Fourteen players missed at least one game in 2010 and seven were forced to skip the season for a variety of infractions. Some received jewelry from people outside the program. Others received improper benefits for travel to California, Las Vegas, Washington, D.C., and Miami. Academic violations centered on players receiving improper assistance on papers - sometimes for even minor revisions - from a tutor who had also worked with Davis' teenage son.

The violations, including former assistant coach John Blake's ties to late California-based NFL agent Gary Wichard, touched Davis only by occurring on his watch. When he fired Davis, Thorp said he didn't believe the coach knew of the violations even though it could cost the school $2.7 million in contractual obligations by 2015.

In his statement, Sasser said the records show no calls to Wichard nor the chairman of the UNC department now linked to years of academic fraud and suspect classes with significant athlete enrollments. There were five calls to tutor Jennifer Wiley, the last in August 2010 when Wiley contacted Davis after being asked to meet with school investigators.

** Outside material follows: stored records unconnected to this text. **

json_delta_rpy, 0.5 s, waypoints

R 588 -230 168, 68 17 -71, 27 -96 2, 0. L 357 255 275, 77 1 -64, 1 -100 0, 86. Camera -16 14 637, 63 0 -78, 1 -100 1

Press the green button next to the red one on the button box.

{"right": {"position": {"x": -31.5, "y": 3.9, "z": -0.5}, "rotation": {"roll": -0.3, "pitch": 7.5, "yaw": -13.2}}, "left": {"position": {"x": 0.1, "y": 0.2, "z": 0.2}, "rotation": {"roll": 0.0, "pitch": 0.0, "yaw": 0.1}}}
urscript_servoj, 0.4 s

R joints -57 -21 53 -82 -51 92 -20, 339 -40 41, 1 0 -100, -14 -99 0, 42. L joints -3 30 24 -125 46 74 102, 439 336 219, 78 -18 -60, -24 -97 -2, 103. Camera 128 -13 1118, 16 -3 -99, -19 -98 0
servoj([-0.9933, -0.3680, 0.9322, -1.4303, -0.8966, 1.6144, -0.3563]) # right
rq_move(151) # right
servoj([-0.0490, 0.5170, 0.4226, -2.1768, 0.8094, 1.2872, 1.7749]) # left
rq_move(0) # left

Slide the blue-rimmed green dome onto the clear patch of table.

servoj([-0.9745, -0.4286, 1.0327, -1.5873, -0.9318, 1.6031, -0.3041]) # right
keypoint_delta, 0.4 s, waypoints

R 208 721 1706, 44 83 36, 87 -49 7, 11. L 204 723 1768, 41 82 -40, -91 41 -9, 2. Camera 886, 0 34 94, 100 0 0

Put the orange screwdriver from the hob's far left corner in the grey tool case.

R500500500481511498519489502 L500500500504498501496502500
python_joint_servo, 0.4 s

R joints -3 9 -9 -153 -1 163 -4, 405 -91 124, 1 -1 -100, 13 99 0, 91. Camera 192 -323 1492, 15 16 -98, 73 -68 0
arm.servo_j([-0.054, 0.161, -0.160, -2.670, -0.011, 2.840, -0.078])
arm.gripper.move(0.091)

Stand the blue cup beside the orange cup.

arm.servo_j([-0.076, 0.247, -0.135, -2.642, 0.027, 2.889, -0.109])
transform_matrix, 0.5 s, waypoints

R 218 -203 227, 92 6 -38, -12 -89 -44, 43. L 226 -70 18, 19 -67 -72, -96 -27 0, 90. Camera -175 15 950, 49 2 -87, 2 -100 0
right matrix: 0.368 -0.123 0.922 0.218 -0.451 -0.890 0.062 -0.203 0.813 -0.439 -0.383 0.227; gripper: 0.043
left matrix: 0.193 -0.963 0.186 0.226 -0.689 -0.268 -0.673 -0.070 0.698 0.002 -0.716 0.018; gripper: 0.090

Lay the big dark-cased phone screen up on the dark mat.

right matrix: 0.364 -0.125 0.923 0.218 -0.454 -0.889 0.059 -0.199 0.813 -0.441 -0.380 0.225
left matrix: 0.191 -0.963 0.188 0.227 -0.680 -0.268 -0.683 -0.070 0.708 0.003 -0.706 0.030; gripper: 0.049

Sasser said Wiley asked what the meeting was about and whether she should bring her father. Davis referred her to a school official and believed she'd attend. Wiley later declined to speak with the school or NCAA, and has declined all interview requests.

Joseph B. Cheshire V, Wiley's attorney, confirmed Sasser's description of the call Friday.

''She, her father and I made the decision not to talk about these matters,'' Cheshire wrote in an email. ''Coach Davis had nothing to do with that decision.''

The Davises had hired Wiley to work with their son only after receiving a recommendation from a UNC official, according to a copy of a March 2008 email provided to the AP by Davis' wife, Tammy. Tammy Davis defended Wiley as someone motivated by helping others.

''I said it to ... anybody who would listen,'' she said, ''in my heart and in my soul, I don't believe that young lady would do anything intentionally to break rules.''

Davis, the former head coach at Miami and the NFL's Cleveland Browns, is working as a consultant with the Tampa Bay Buccaneers. The Arkansas alumnus was also an assistant to Jimmy Johnson with the Dallas Cowboys in the 1990s.